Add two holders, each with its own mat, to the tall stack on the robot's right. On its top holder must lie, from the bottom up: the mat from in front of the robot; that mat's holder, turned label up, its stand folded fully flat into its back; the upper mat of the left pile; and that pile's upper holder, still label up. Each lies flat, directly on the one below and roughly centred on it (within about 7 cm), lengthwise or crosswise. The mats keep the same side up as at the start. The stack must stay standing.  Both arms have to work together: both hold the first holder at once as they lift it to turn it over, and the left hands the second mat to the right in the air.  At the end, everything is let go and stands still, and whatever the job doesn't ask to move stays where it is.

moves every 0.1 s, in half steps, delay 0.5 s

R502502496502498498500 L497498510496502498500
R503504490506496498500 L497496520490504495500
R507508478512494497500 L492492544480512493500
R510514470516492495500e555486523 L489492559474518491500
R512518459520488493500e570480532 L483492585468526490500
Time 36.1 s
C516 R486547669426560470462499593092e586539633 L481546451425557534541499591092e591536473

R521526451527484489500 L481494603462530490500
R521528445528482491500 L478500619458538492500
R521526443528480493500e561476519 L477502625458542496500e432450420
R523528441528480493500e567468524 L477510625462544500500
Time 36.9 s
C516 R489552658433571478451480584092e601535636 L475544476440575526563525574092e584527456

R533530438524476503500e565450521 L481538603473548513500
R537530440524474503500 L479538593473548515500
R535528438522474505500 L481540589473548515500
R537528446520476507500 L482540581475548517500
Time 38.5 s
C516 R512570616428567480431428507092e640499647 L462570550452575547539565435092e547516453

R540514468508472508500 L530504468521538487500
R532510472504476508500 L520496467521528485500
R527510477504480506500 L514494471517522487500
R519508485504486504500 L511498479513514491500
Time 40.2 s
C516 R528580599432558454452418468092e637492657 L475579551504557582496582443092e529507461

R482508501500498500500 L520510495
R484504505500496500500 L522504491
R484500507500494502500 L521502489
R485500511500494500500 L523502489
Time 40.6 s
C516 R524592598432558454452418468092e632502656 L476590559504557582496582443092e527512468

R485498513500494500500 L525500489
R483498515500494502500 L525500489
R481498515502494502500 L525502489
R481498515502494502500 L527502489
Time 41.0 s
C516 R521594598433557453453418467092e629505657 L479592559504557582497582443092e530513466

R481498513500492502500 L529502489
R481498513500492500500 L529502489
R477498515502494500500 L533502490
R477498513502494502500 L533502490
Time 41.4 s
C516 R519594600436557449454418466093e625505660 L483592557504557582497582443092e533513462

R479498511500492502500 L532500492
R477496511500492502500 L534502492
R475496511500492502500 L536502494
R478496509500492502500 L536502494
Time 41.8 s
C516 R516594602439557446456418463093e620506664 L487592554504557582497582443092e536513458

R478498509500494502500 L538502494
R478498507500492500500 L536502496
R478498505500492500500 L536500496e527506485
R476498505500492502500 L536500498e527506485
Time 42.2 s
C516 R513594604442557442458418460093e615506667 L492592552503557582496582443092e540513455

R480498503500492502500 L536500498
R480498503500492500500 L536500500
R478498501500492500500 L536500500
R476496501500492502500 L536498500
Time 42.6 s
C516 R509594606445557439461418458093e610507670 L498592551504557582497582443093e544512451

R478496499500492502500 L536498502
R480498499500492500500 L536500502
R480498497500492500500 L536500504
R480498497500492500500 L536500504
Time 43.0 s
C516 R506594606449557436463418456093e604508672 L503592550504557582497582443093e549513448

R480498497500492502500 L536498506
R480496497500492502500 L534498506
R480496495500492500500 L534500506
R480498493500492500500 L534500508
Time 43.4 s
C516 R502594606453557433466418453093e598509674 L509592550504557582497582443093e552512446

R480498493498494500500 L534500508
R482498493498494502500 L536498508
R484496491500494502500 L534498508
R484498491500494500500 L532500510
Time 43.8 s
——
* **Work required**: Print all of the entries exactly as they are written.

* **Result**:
Add two holders, each with its own mat, to the tall stack on the robot's right. On its top holder must lie, from the bottom up: the mat from in front of the robot; that mat's holder, turned label up, its stand folded fully flat into its back; the upper mat of the left pile; and that pile's upper holder, still label up. Each lies flat, directly on the one below and roughly centred on it (within about 7 cm), lengthwise or crosswise. The mats keep the same side up as at the start. The stack must stay standing.  Both arms have to work together: both hold the first holder at once as they lift it to turn it over, and the left hands the second mat to the right in the air.  At the end, everything is let go and stands still, and whatever the job doesn't ask to move stays where it is.

moves every 0.1 s, in half steps, delay 0.5 s

R502502496502498498500 L497498510496502498500
R503504490506496498500 L497496520490504495500
R507508478512494497500 L492492544480512493500
R510514470516492495500e555486523 L489492559474518491500
R512518459520488493500e570480532 L483492585468526490500
Time 36.1 s
C516 R486547669426560470462499593092e586539633 L481546451425557534541499591092e591536473

R521526451527484489500 L481494603462530490500
R521528445528482491500 L478500619458538492500
R521526443528480493500e561476519 L477502625458542496500e432450420
R523528441528480493500e567468524 L477510625462544500500
Time 36.9 s
C516 R489552658433571478451480584092e601535636 L475544476440575526563525574092e584527456

R533530438524476503500e565450521 L481538603473548513500
R537530440524474503500 L479538593473548515500
R535528438522474505500 L481540589473548515500
R537528446520476507500 L482540581475548517500
Time 38.5 s
C516 R512570616428567480431428507092e640499647 L462570550452575547539565435092e547516453

R540514468508472508500 L530504468521538487500
R532510472504476508500 L520496467521528485500
R527510477504480506500 L514494471517522487500
R519508485504486504500 L511498479513514491500
Time 40.2 s
C516 R528580599432558454452418468092e637492657 L475579551504557582496582443092e529507461

R482508501500498500500 L520510495
R484504505500496500500 L522504491
R484500507500494502500 L521502489
R485500511500494500500 L523502489
Time 40.6 s
C516 R524592598432558454452418468092e632502656 L476590559504557582496582443092e527512468

R485498513500494500500 L525500489
R483498515500494502500 L525500489
R481498515502494502500 L525502489
R481498515502494502500 L527502489
Time 41.0 s
C516 R521594598433557453453418467092e629505657 L479592559504557582497582443092e530513466

R481498513500492502500 L529502489
R481498513500492500500 L529502489
R477498515502494500500 L533502490
R477498513502494502500 L533502490
Time 41.4 s
C516 R519594600436557449454418466093e625505660 L483592557504557582497582443092e533513462

R479498511500492502500 L532500492
R477496511500492502500 L534502492
R475496511500492502500 L536502494
R478496509500492502500 L536502494
Time 41.8 s
C516 R516594602439557446456418463093e620506664 L487592554504557582497582443092e536513458

R478498509500494502500 L538502494
R478498507500492500500 L536502496
R478498505500492500500 L536500496e527506485
R476498505500492502500 L536500498e527506485
Time 42.2 s
C516 R513594604442557442458418460093e615506667 L492592552503557582496582443092e540513455

R480498503500492502500 L536500498
R480498503500492500500 L536500500
R478498501500492500500 L536500500
R476496501500492502500 L536498500
Time 42.6 s
C516 R509594606445557439461418458093e610507670 L498592551504557582497582443093e544512451

R478496499500492502500 L536498502
R480498499500492500500 L536500502
R480498497500492500500 L536500504
R480498497500492500500 L536500504
Time 43.0 s
C516 R506594606449557436463418456093e604508672 L503592550504557582497582443093e549513448

R480498497500492502500 L536498506
R480496497500492502500 L534498506
R480496495500492500500 L534500506
R480498493500492500500 L534500508
Time 43.4 s
C516 R502594606453557433466418453093e598509674 L509592550504557582497582443093e552512446

R480498493498494500500 L534500508
R482498493498494502500 L536498508
R484496491500494502500 L534498508
R484498491500494500500 L532500510
Time 43.8 s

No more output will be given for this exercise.